How to recycle e-waste?
Statistics show that about 50 billion to 60 billion euros worth of products will be turned into waste in the annual purchase of electronic products by consumers around the world, and their total weight can reach 50 million tons, and it is still increasing significantly year by year. How to effectively dispose of these wastes, and preferably to generate some value from recycling, is one of the important issues facing the world’s scientific researchers.
Only less than ten elements can be recycled
Although countries have some legislation and channels to manage the recycling of e-waste, only 20% of them are qualified recycling processes. Furthermore, there are about 60 chemical elements in electronic waste, and only less than 10 are recycled, such as gold, silver, platinum, cobalt, tin, copper, iron, aluminum and lead, and all other components are buried in the landfill. underground.
Recycling e-waste is all about separating materials, molecules or chemical elements and selling them as raw materials to factories to recreate new products. This is achieved in several steps. The product must be disassembled, sorted, and crushed before the material separation process begins. They are usually burned first and then separated with chemical solvents.
The chemical separation stage is the most complicated, because the composition of electronic waste is not consistent, and the composition of any unit volume of waste varies so much that it is difficult to design a general chemical process for separation.
This is why the current recycling industry can only focus on isolating the most economically valuable ones, the metal materials listed above.
New recycling strategy
Newer strategies now generally do not use the incineration step, but use the processes of dismantling, sorting, grinding and dissolving.
The classification process is largely aimed at reducing the complexity of chemical compositions. Sorting can also be done on several levels, by type of device, by different components (circuit boards, batteries, casings, frames) and by sorting the powder after grinding.
The dismantling process cannot be automated at present, and is mainly done manually, so the cost is high, so it is difficult to dismantle to the extent that it can be carefully classified.
The current large-scale recycling companies, such as the well-known companies such as MTB, Paprec, and Veolia, can only classify the same equipment, or the same modules of the equipment, and then crush them, and then use the physical properties of powder density and magnetic properties. Classify again.
The powder is then further processed thermally or chemically. In this link, the most commonly used method is chemical solution separation, also known as liquid-liquid extraction technology. The process involves first dissolving the metal or its oxide with an acidic preparation, and then adding an organic solvent (such as an oil-like liquid) to form a liquid like an “oil and vinegar mixture.” Then separate them according to their different properties.
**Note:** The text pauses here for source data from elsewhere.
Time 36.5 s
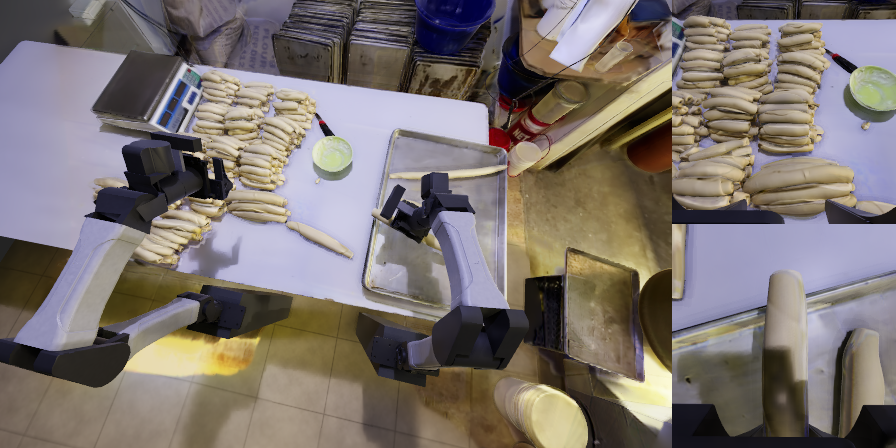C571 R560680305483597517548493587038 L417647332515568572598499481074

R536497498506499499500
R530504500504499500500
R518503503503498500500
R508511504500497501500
Of course, this process is difficult to perfect, and it usually takes dozens or even hundreds of repetitions to achieve the desired purity of the extract.
How to reduce the cost and efficiency of this process requires studying the influence of a large number of parameters on this process, including the aggregation degree of chemical components, acidity, temperature, etc., to find the most suitable balance.
Microfluidic extraction experimental equipment
The NTU-CEA Circular Economy Research Centre (SCARCE), a collaboration between Nanyang Technological University and French research institutions, is one of the largest projects in the field of recycling e-waste.
In order to save time and cost, they invented a miniature version of the microfluidic extraction device for the development of the extraction process. The pipes inside this device are less than 1mm in diameter, and the solutions and acids used are only a few microliters and milliliters, and the chemicals are only a few milligrams. Combining X-ray, infrared and various sensors, the effectiveness of the parameters used in the extraction process can be analyzed automatically and quickly.
This scaled-down version of the instrument reduces experiments that would have taken months to days.
Recycling Rare Earth Elements
Rare earth elements are mostly produced in China and are very expensive, and the current recovery rate is less than 5%.
The SCARCE research center began to develop the extraction of valuable metal elements from scrap mobile phones, and achieved great results:
● Using liquid-liquid extraction technology, the recovery efficiency of rare earth elements is a hundred times higher than the previous technology;
● The concentration of the acid solution used is 10-100 times lower than the current industrial use, and the pollution to the environment is small;
● also found a way to separate the different rare earth elements in several steps, the traditional method requires very complicated steps;
● Each link of these technologies is an independent unit, which means that it can be used independently for other purposes.